R2402, coded YD-G, a Beaufighter Mk.II night fighter of No. 255 Squadron at RAF Hibaldstow, 5 September 1941

The squadron's next move, from Hibaldstow to Coltishall, commenced on 16 August 1941. After their arrival, it was determined that only two of 255's crews were combat ready in their new aircraft. As a result, late on 23 August 1941, the squadron was deemed non-operational to "complete conversion to and training on Beaufighters".[16] All but two aircraft were ordered back to RAF Hibaldstow, with the two that remained being attached to the more experienced No. 604 Squadron. Following the completion of further training, a second attempt to move to Coltishall was made over the period 19–21 September.[citation needed]

a cut-away drawing of an aircraft
Cut-away drawing of a Beaufighter Mk.II, adapted from the frontispiece of Pilot's Notes, A.P. 1721B Vol.1.[17]

Coltishall[edit]

Following the move to RAF Coltishall in Norfolk the squadron continued to train on the Beaufighter although they continued to experience set backs with several aircraft suffering engine problems. On 3 January, five Beaufighter aircraft were moved on detachment to RAF West Malling when the squadron became twinned with No.29 Squadron in order to provide crew rotation out of territory known as "Hell Fire Corner". On 14 January, a 255 Squadron crew on this rotation scored a victory over a Dornier Do.217, which was shot down off Ostend,[18][19] but overall successes remained elusive. The rotation arrangement continued until 16 February 1942.[citation needed]

On 28 January 1942, the squadron was notified that it would be re-equipped with either the Beaufighter Mk.VI or the Mosquito, with the change also involving a move from RAF Coltishall to RAF High Ercall, Shropshire, in No.9 Group's operational area.[20] That relocation commenced on 2 March 1942, again taking the squadron out of the front line. Once the root causes of the high accident rate amongst experienced pilots had been identified, the Air Ministry took action as soon as the aircraft supply situation permitted. The squadron suffered 20 non-combat incidents whilst at Coltishall resulting in deaths or injury to crew members, damage to an aircraft or a forced landing away from home base. Of these, four arose primarily because of Merlin XX engine failure resulting in eight deaths.[citation needed]

High Ercall[edit]

The advance party left Coltishall for RAF High Ercall, moving by air and rail, on 1 March 1942 and all serviceable aircraft followed on 8 March.[21] Following the move, the squadron started to re-equip with the Beaufighter VI and operational night flying resumed using Mk.VI aircraft on the night of 7–8 April 1942, when "precautionary night patrol" sortie was flown. No enemy aircraft were located during the patrol, and on return the crew reported a defective radar set.[22]
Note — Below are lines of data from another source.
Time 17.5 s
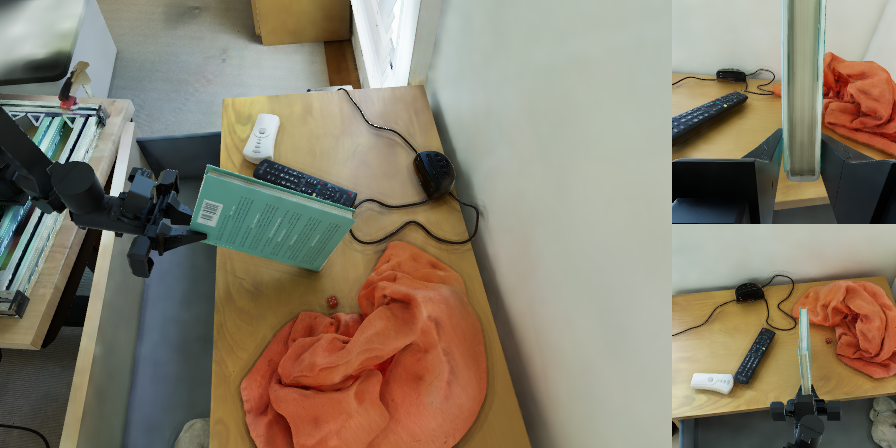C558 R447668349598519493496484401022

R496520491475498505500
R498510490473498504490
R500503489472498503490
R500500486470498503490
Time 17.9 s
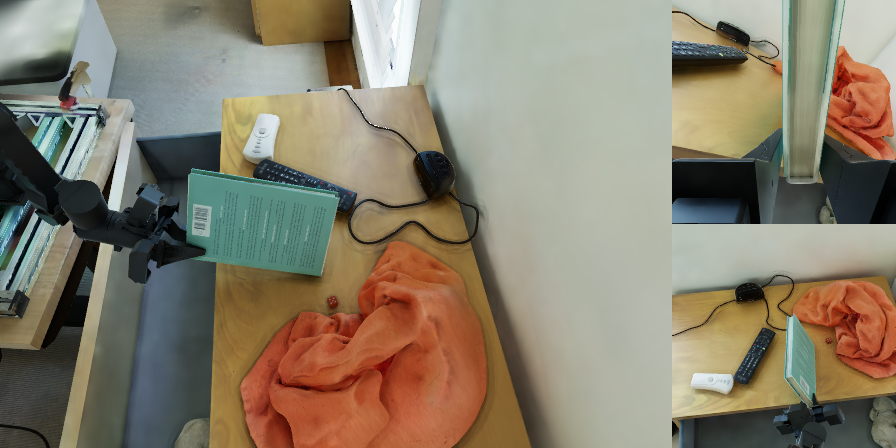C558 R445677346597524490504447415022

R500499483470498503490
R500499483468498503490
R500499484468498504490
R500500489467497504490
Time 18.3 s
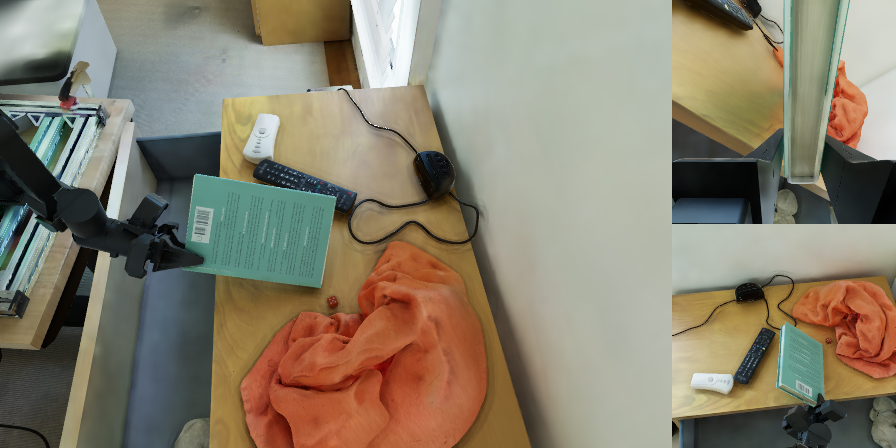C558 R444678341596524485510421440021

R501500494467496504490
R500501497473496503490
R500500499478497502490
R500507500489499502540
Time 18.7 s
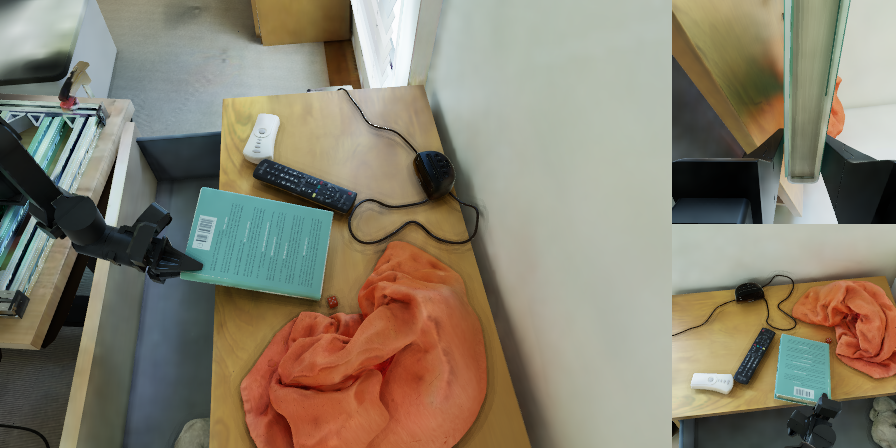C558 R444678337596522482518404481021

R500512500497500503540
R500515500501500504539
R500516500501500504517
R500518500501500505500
From 28 April two aircraft were placed on 30 minute availability throughout the daytime in order to deal with enemy aircraft operating in conditions unsuitable for day fighters.[23] This kept the squadron's personnel busy during what a relatively quite period in the air war over England. Entries in the squadron's ORB during this period record mostly "no operational night flying. No enemy aircraft in the Sector." The comment was often suffixed by "...and weather u/s".[citation needed]

On 6 June 1942, the squadron moved from RAF High Ercall to RAF Honiley, in Warwickshire, where they rotated with No. 257 Squadron RAF, No. 3010 Echelon and No. 1456 Flight RAF. The move was completed in a single day.[24]

Honiley[edit]

From Honiley the squadron continued to fly operational patrols with 255's aircraft ranging as far as Watford and Ipswich, both well into No. 11 Group's territory. In September, the squadron ceased operational flying to take delivery of 18 new Beaufighter Mk VIs . On 13 November, the squadron moved to RAF Portreath in Cornwall, the first stop on the way to North Africa.[citation needed]

Algeria and Tunisia[edit]

The final destination was Maison Blanche in Algeria. The squadron's Beaufighters arrived on 15 November 1942,[25] while the groundcrew, following by troopship, arrived in December 1942. The aircrews were in action almost immediately on arrival, without waiting for their ground crews. As a security measure, the radar sets had been removed from the Beaufighters before being sent to Africa which made the squadron's attempts to defend against German night bomber attacks ineffective. A German air-raid on the night of 20/21 November caused the loss of five Beaufighters on the ground, along with the aircraft of several other squadrons. In response, radar sets were sent out to equip the squadron's aircraft and GCI control was set up.[26]

The first of the new Beaufighters arrived from England on 2 December 1942, followed by the much-needed AI sets which arrived two days later. A change of tactics was introduced from 5 December. These were described as follows:

"Order received for three crews to go to our most forward aerodrome in Tunisia, Souk-el-Arba. The idea of working a night fighter squadron so close to the front is a novel one, the tradition being a restriction of its activities to home defence. The more courageous policy adopted by the powers-that-be in this particular instance may well become an eye-opener to the hitherto unexplored possibilities of night fighters being used so close to the front in direct support for our attacking forces."[27]

The adjacent village has, since 1966, been known as Jendouba. By the end of hostilities in North Africa, there were two airfields at Souk-el-Arba. The original (as used by No. 255 Squadron) was located immediately to the south-east of the town and was captured by paratroops of the British 1st Parachute Brigade on 16 November 1942.[28] A second airfield was constructed later by US military engineers about 4 km (2.5 mi) to the south-west of the town,[29] and used primarily by bombers.[citation needed]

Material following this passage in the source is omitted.